View Full Version : good bye to Molly
Terri
04-05-2006, 01:25 AM
Molly is my 16 yr old 1/2 collie. My husband and I made the decision to put her down tomorrow. She has trouble walking, falls down when she comes in the house, cant get off the deck... she has probably lost 20-30 lbs in the last couple of months and lately has had several accidents on the floor. She is also drinking lots of water. Oh and she pants all the time. We have had her for 7 yrs and she has been a good dog. The people that owned her 7 years ago were going to put her to sleep then (I had to call and cancel the appointment) because they couldn't keep her and no one else wanted an old arthritic dog.
We told the kids, and my 7 yr old son did not react well. He wouldn't eat his supper, cried himself to sleep and said he didn't ever want to talk about dogs again. :cry:
Am I doing the right thing? She looks a little perkier tonight
Brigitte
04-05-2006, 01:27 AM
It's a hard decision, but you can't let a beloved pet suffer
ErinC
04-05-2006, 01:36 AM
quailty of life.
she just does not have it any more.
and as owners we need to be responsible for the "right time"
you are doing the right thing, yes!
Pasogirlz
04-05-2006, 01:41 AM
I'm sure you will know if you are doing the right thing for the dog. :hug
Let me tell you a little story my father told me when I was a small child and one of my beloved pets died...
I said I never wanted another pet again (insert crying and balling here :cry: )It hurt too much when they die.
My Dad then asked me if I would consider having a pet butterfly...
Of course being the animal lover that I always have been....I said Yes, I might like to have one. Well then Dad explained to me that butterflies don't live that long. Their life span is only a short time. Did I still want the butterfly if I knew ahead of time I would only have it a brief moment? As I sat and thought about this, Dad pointed out all the fun I could have w/the butterfly while it was alive and how special our time together would be. He said you have to remember the best of times when the time comes for the butterfly to go.
So yeah, then I decided maybe I would still want the butterfly after all...even tho it would be so painful to loose it in the end.
I told this story at my cousin Kimberlys funeral a few years ago. (She was only 25 and died in a car accident.) To this day I still think of her when I see a butterfly.
Hope this help you w/your son.
Terri
04-05-2006, 01:46 AM
Lori, that was beautiful, thank you!
ErinC
04-05-2006, 01:54 AM
you just made me cry , cry real hard.
wow.
:cry:
I will NEVER look at a butterfly the same again.
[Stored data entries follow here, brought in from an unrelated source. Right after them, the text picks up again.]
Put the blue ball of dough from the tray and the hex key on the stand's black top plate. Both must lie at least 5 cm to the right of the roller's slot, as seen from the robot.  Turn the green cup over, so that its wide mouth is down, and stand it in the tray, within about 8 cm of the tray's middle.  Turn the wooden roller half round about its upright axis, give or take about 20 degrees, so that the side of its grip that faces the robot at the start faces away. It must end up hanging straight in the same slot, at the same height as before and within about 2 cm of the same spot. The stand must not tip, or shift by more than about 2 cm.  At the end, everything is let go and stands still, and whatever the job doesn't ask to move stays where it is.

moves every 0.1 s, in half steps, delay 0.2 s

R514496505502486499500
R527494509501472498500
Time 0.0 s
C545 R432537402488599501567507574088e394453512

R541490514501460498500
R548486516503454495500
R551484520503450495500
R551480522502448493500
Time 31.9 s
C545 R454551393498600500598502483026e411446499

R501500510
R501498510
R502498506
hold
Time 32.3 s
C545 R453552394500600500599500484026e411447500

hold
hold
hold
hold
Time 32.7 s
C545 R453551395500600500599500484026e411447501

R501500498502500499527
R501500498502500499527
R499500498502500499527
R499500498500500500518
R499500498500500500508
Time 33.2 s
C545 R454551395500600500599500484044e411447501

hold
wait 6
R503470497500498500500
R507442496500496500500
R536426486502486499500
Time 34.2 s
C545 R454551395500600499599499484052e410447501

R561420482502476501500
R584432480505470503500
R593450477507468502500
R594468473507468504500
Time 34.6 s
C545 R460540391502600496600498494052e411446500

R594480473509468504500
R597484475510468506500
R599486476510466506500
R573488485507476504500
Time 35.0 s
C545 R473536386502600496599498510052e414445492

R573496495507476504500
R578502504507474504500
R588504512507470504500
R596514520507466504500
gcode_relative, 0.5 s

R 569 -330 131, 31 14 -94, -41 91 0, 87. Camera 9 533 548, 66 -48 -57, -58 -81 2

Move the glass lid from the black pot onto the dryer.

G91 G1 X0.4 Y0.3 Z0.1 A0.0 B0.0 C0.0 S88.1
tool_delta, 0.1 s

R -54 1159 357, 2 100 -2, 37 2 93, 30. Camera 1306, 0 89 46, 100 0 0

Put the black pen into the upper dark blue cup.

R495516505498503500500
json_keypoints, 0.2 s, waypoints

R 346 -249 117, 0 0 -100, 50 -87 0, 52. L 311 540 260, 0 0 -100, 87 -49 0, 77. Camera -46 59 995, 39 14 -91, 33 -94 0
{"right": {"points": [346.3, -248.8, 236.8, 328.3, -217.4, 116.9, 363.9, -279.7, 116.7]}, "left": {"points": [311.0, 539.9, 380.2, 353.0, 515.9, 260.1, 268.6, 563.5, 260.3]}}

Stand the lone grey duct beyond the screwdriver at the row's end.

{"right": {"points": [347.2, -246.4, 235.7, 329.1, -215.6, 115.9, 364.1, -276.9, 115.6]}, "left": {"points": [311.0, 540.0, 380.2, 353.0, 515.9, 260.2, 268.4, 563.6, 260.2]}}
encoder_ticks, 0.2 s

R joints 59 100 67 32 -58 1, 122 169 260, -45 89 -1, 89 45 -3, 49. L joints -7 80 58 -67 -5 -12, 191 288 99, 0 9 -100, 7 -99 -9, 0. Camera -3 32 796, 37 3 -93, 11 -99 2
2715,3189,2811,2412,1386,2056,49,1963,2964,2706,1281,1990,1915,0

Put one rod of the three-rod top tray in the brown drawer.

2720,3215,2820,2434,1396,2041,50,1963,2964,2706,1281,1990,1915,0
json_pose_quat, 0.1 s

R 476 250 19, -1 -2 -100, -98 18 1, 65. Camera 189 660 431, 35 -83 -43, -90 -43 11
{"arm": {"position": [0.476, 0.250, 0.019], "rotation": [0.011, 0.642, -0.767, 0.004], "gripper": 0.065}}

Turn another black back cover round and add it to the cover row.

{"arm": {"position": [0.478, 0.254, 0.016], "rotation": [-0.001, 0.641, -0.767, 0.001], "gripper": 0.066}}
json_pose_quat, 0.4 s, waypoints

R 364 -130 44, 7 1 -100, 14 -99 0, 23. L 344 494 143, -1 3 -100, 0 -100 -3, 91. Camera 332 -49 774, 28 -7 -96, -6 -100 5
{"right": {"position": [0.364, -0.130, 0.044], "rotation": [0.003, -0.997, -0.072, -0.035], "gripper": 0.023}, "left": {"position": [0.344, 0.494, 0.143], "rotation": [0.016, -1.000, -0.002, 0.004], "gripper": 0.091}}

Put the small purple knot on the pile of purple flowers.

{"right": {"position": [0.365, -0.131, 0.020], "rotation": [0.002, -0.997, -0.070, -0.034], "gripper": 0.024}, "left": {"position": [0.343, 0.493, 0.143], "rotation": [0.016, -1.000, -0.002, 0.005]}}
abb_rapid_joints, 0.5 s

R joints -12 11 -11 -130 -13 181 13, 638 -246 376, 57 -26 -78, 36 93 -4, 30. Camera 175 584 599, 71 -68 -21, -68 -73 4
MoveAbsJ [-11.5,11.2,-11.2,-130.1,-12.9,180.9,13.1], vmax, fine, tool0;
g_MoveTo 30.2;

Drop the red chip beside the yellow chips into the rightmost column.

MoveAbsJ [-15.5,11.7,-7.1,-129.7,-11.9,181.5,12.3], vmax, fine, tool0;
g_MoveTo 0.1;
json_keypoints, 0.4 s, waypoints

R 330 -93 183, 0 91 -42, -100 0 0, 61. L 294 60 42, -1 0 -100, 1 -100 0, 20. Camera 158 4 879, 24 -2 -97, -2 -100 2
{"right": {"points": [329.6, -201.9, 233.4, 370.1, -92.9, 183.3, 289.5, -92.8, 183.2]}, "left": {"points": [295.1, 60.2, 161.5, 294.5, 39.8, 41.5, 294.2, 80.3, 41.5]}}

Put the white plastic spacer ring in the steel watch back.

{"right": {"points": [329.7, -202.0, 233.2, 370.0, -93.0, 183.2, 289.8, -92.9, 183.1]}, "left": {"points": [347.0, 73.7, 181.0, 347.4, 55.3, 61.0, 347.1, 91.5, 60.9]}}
I will always think og that story.
thanks!!!! ( no,, really thanks, that was sweet )
jodiTowne
04-05-2006, 08:08 PM
Terry, sorry about your dog. It's a horrible decision to have to make. It sounds like its the right decision from your description and post poning only prolongs everyones suffering. Your family is in my thoughts.
GeorgeGuns
04-05-2006, 08:32 PM
Gosh, collies are such terrific dogs. Mom had one, she noticed it wandering (actually hobbling) around the park accross from her place several years back. Mindi was already old. Mom took her in (mom hates dogs!) and the poor beast jsut kept going, just for her. When she finally decided Mindi had had enough, the vet told her that collies seem to put up with a lot jsut to stay with us, that Mindi was probably not showing all her suffering. Well that just about tore my mom up, but it made it easier to day good bye.
Kids have a really variable understanding of time and life span. Some get it right off, some don't some have quantum leaps overnight. The only thing I can sugest - if you haven't already let her go - is to draw it out on paper for your son, show human years, and dog years. Explain aging and that pets age too. If he can digest this, let him work on it, and if your dog is still here, maybe your son can bring himself to help with the decision. It may sound cruel to keep a dog alive for that, but honestly, I doubt the dog would mind, and your son may feel better about the whole deal.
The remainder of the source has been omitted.